Andrea (Annie) Presler

Conserving the Sacred: From Food Insecurity toward Food Sovereignty
A presentation by Annie Presler

I was raised in a family of twelve on a small acreage in Iowa, where we raised most of our own plants and animals and also fished, hunted and harvested from the wild. My mother was the first to introduce me to a few of the local edible and medicinal plants and at an early age my passion for everything wild blossomed.

Annie Presler
Annie Presler

After obtaining a B.A. from Luther College in Decorah, Iowa in Anthropology and Biology I took on several seasonal positions throughout the country working as an archaeologist and naturalist. I served as curator of Coker Arboretum at UNC’s North Carolina Botanical Garden for eight years and then spent five years at De Anza College in California as a curator and Instructor in Environmental Studies. I then received my M.A. in Applied Anthropology with a focus on the Environment and Ethnobotany in Quillabamba, Peru.

In 2010 I moved to Roslyn, WA and began teaching part time as an adjunct in Anthropology and Environmental Studies at Central Washington University. Currently, I am a Senior Scientist and Ethnobotanist with Northwest Anthropology, based out of Richland, WA, where I am conducting baseline habitat and ethnobotanical surveys with the Wanapum tribe.

Human food systems and traditions are part of an interactive and co-evolutionary process where human food traditions are shaped by and in turn shape the larger ecosystem in a particular biogeographic region. Both human and ecosystem adaptations co-occur in regions where humans have lived for long periods of time. Where these co-evolved systems have been disrupted either through natural or anthropogenic causes, the biological, ecological, and human costs become pronounced as indicated in the simultaneous increase in dietary related diseases and ecological dysfunction.

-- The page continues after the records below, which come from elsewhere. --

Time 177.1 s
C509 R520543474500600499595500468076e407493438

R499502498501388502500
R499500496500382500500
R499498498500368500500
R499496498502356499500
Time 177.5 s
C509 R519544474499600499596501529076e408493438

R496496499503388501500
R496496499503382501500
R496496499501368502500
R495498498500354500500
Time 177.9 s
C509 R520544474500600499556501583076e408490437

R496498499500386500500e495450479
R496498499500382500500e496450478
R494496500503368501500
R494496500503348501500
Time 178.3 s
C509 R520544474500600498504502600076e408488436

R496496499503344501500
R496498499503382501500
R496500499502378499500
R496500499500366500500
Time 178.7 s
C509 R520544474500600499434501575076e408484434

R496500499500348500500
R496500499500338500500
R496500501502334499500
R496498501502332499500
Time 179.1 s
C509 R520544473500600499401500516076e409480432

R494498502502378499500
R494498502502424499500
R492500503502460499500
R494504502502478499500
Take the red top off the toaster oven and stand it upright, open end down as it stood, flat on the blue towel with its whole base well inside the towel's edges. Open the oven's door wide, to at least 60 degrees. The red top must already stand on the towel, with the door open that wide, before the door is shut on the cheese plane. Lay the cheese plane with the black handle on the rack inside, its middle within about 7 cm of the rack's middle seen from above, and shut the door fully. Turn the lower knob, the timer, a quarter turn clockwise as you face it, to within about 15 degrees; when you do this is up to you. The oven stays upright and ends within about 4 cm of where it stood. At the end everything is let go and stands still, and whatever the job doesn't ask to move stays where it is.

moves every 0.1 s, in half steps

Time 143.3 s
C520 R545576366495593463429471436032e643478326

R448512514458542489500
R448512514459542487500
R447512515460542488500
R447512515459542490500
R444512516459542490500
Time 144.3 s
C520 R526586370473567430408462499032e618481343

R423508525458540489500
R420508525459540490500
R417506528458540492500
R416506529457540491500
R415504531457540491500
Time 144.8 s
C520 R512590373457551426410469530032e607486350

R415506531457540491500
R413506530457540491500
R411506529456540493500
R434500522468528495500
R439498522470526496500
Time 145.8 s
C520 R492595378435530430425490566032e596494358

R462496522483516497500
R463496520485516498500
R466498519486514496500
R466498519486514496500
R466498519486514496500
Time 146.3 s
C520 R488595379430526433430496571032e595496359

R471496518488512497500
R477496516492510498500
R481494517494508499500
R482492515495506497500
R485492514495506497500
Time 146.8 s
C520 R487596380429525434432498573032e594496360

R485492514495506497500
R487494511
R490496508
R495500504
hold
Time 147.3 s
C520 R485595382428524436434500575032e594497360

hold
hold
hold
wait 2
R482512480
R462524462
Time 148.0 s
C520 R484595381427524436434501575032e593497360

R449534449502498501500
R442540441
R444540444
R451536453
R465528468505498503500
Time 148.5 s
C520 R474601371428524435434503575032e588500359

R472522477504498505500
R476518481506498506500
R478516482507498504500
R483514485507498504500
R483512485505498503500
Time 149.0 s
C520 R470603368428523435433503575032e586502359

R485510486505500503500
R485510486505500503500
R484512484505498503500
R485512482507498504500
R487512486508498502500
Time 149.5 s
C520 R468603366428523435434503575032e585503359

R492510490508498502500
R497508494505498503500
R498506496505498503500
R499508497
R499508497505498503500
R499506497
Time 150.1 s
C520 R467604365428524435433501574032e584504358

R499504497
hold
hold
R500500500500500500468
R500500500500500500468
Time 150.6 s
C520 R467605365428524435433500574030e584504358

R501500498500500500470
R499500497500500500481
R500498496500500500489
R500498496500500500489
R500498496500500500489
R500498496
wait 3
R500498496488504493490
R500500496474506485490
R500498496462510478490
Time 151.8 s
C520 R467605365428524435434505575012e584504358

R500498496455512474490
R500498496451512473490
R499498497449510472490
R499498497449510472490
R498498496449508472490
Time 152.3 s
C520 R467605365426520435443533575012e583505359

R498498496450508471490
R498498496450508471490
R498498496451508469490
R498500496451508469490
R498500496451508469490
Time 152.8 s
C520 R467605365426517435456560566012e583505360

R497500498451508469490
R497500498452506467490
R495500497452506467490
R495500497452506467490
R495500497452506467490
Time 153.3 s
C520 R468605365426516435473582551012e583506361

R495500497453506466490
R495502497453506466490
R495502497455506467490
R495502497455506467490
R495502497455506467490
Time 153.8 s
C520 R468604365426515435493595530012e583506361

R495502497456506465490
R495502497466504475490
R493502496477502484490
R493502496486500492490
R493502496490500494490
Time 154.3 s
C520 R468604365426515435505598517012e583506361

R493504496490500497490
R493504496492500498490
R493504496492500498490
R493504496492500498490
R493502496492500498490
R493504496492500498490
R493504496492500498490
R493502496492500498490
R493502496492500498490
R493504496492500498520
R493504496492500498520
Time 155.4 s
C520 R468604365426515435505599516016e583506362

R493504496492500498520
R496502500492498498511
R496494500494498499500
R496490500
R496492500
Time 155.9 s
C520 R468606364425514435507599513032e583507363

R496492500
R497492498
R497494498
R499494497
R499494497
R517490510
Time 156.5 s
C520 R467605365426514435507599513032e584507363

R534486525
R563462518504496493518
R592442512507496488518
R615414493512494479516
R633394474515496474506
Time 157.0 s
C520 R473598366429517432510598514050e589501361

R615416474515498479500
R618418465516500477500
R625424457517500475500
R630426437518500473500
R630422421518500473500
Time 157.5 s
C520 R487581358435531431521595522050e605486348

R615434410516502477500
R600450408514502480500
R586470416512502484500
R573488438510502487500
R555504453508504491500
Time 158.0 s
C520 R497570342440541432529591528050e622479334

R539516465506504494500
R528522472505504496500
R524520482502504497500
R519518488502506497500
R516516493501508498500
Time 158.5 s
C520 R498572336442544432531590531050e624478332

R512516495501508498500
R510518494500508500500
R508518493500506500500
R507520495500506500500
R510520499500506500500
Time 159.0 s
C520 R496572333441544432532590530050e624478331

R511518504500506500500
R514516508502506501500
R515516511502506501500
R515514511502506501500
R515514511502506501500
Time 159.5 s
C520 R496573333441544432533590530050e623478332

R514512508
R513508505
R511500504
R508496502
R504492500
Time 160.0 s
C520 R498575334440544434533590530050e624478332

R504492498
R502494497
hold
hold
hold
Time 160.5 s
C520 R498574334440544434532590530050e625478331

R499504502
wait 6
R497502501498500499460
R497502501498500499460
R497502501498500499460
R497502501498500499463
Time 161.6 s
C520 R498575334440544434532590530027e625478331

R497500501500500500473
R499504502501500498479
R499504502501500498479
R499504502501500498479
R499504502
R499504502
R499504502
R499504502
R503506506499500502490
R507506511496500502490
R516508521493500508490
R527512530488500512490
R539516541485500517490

During this presentation, I will facilitate a discussion regarding the cultural and ecological virtues of indigenous people maintaining or returning to their traditional diet and cultural practices in recognition that human health is dependent on environmental health. By incorporating in situ traditional cultivation techniques into contemporary conservation practices we foster a nurturing approach that recognizes the need for human interaction with our ecosystems. In addition I will showcase a handful of edible and medicinal plants that are used cross-culturally and that not only benefit from, but require human interaction for long-term prosperity.